Il est donc très populaire. Cela suffit-il pour durer politiquement ?

Bart De Wever appelle au changement. Cela marche toujours bien, comme on l’a vu par exemple aux Etats-Unis avec Obama et en France, avec François Hollande. Beaucoup de gens en ont marre du gouvernement du moment et si on exploite bien la chose, comme le fait De Wever, cela rapporte gros. C’est très fort de sa part d’apparaître comme anti-establishment alors que la N-VA est quand même dans le gouvernement flamand ! Enfin, son parti a vraiment réussi à devenir le leader du marché à droite, par son talent mais aussi par la faiblesse des autres. A l’extrême droite, le Vlaams Belang est dans une mauvaise posture tandis qu’au centre, même si le CD&V et le VLD engrangent des choses dans le gouvernement fédéral, ils n’arrivent pas à les vendre.

Que faudrait-il pour arrêter cette vague ?

Clairement, il faudrait un nouveau Bart De Wever, avec le même talent. Comme Leterme était l’anti-Verhofstadt. Mais, sauf évolution spectaculaire, ce ne sont pas les leaders actuels des partis traditionnels qui pourront incarner l’alternative. Alexander De Croo semble toujours communiquer sur ce qu’il n’a pas obtenu, ce qui n’est pas d’une grande intelligence, et Chris Peeters essaie régulièrement de se profiler comme un Bart De Wever light. C’est une mauvaise stratégie car les gens préféreront toujours l’original à la copie.

Le paysage communal de la Flandre risque-t-il d’être profondément modifié après le 14 octobre ?

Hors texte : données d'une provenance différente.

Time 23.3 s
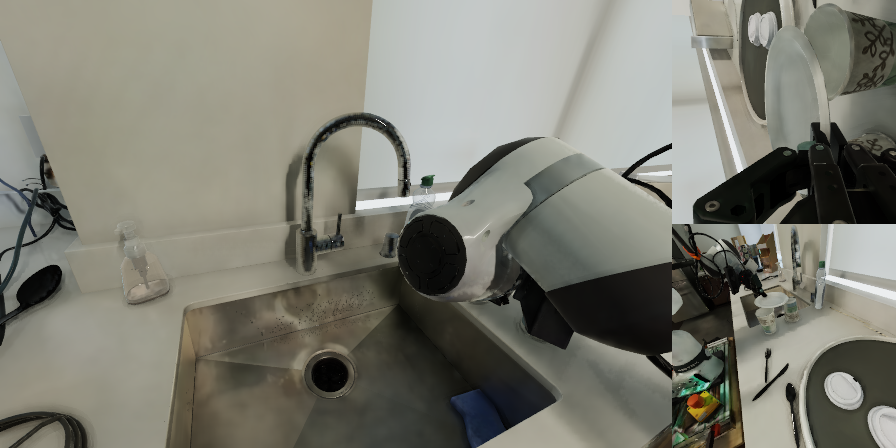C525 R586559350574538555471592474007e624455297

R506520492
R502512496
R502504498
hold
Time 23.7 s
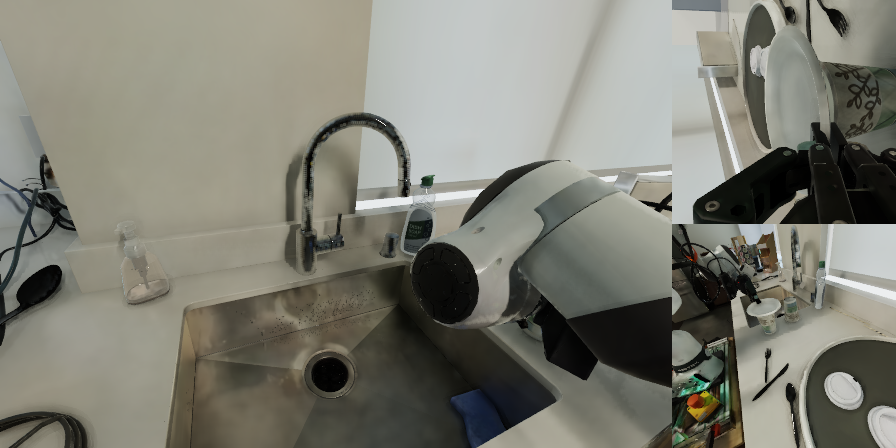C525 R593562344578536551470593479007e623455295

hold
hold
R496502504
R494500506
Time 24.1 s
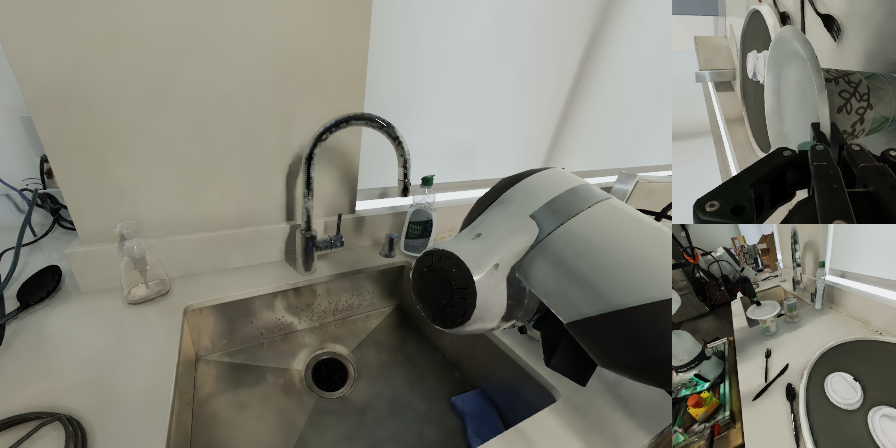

C’est très possible. Il est évident que la N-VA va essayer de "nationaliser" le débat car, à l’inverse des autres partis, elle ne dispose guère de grandes figures locales. Il faudra voir s’ils y parviennent. La politique est en effet très imprévisible, en Flandre en tout cas. Ces dix dernières années, les partis politiques flamands ont tous connu à la fois leur meilleur score et leur plus mauvais. L’électorat est très volatil.